Terjaring Razia, 89 Kendaraan Penunggak Pajak

Baca Juga


Anggota Satlantas Polres Metro Tangerang Kota dan 
Personil UPT Samsat Cikokol saat menggelar razia. 
(Foto: S. Bahri/TangerangNet.Com) 



NET - Badan Pendapatan Daerah (Bapenda) Provinsi Banten melalui Unit Pelaksana Teknis (UPT) Bapenda Samsat Cikokol, Kota Tangerang kembali melaksanakan razia kendaraan penunggak pajak di Jalan Marsekal Surya Dharma Ali, Selapajang Kecamatan Neglasari, Selasa (23/10/2018). Kendaraan yang terdata sebagai penunggak pajak, Surat Ketetapan Pajak Daerah (SKPD) ditarik digantikan dengan surat kesanggupan untuk melunasi pajak tertunggak.

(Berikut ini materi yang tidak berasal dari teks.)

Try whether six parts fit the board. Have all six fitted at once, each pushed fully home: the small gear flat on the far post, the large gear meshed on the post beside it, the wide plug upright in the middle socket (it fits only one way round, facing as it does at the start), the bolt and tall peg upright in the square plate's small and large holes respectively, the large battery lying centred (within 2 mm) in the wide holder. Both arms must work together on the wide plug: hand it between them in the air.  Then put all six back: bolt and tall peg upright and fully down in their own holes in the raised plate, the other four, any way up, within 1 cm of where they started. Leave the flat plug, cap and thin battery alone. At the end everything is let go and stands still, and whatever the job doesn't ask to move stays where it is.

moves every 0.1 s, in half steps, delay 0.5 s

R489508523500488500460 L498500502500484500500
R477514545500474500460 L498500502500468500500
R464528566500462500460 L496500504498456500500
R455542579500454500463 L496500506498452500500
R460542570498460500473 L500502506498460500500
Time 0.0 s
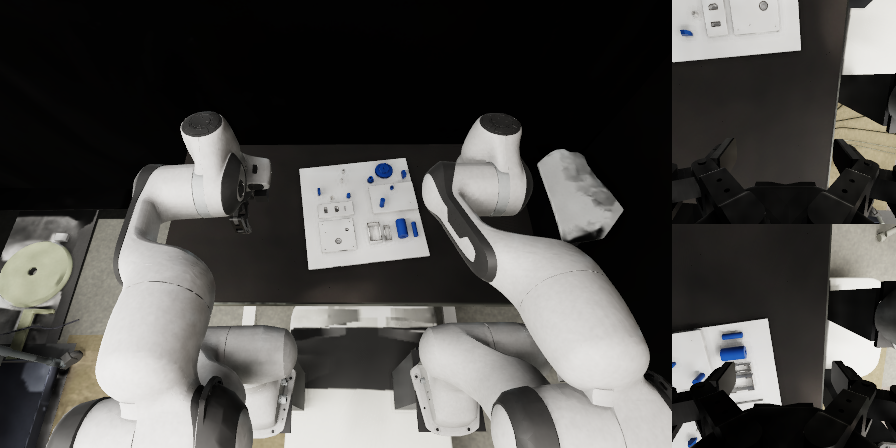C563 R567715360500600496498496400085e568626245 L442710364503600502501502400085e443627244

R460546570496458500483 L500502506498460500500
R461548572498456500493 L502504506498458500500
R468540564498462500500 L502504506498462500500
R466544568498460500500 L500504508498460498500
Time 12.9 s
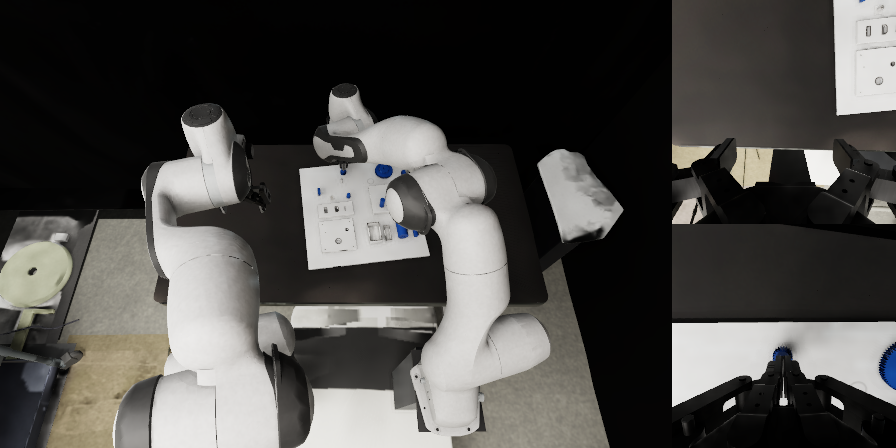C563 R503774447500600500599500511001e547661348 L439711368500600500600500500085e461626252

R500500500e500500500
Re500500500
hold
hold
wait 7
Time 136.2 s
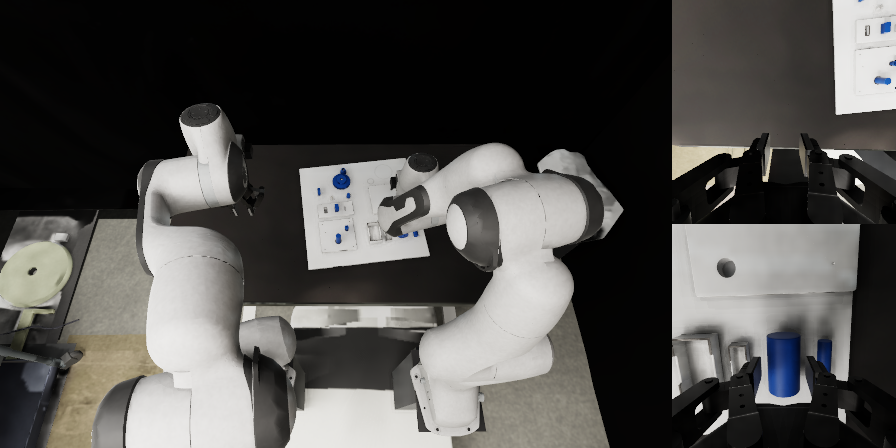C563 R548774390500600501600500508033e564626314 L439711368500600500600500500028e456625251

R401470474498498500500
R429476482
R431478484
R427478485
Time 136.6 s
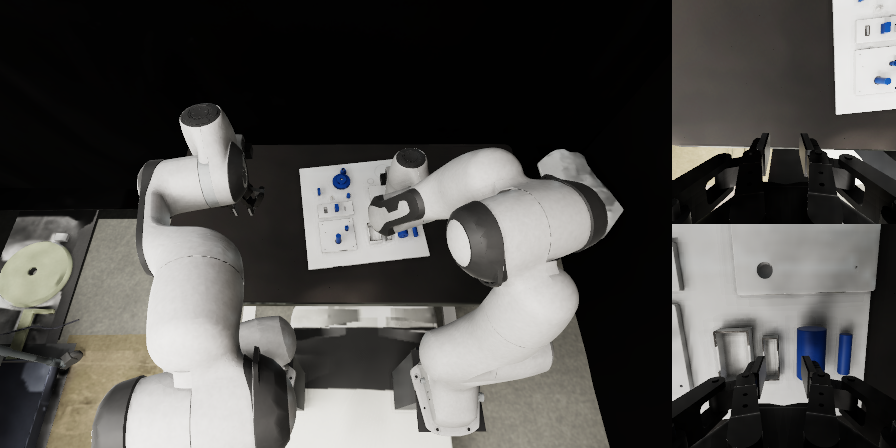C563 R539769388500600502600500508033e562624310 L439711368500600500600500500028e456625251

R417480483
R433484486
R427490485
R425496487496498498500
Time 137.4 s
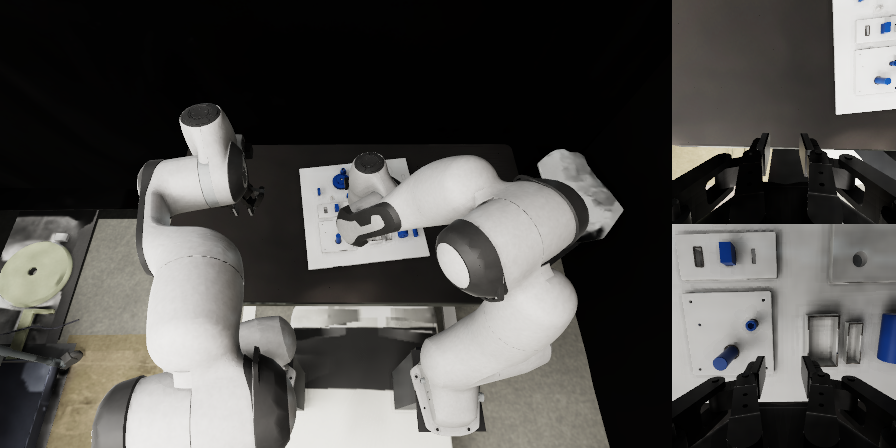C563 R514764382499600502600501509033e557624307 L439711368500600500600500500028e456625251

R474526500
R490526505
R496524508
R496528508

Razia kali ini menurunkan 15 personil Satlantas Polres MetroTangerang Kota dibawah komando Iptu Rachmat,  13 pegawai UPT Samsat Cikokol dan satu personil dari Jasa Raharja digelar mulai pukul 09.00 WIB berlangsung aman dan lancar meski sempat terjadi kemacetan beberapa saat.

Dari ratusan kendaraan roda dua dan empat terjaring razia, hanya 89 kendaraan belum membayar pajak. Petugas langsung menarik Surat Ketetapan Pajak Dearah (SKPD) digantikan dengan surat pernyataan kesanggupan untuk membayar pajak tertunggak. Sementara puluhan kendaraan roda dua dan empat yang tidak membawa Surat Tanda Nomor Kendaraan (STNK) dan Surat Izin Mengemudi (SIM) serta kelengkapan lainnya dikenakan sanksi tilang oleh unsur Polantas.

Kepala UPT Samsat Cikokol H Saripudin melalui Kasi Penerimaan dan Penagihan , Idham Nurfitri Arief ST  di sela sela razia  mengatakan razia kendaraan penunggak pajak merupakan bagian dari program intensifikasi pajak daerah. Namun dalam pelasanaan tetap memberikan kemudahan kepada pemilik kendaraan, yaitu pajak tertunggak bisa dibayar di tempat karena sudah disiapkan armada Samling di lokasi.

Sedikitinya 89 kendaraan penunggak pajak yang terjaring razia, 74 kendaran roda dua dan 15 roda empat. Sementara yang membayar pajak tertunggak pada armada Samling sebanyak 10 kendaraan roda dua.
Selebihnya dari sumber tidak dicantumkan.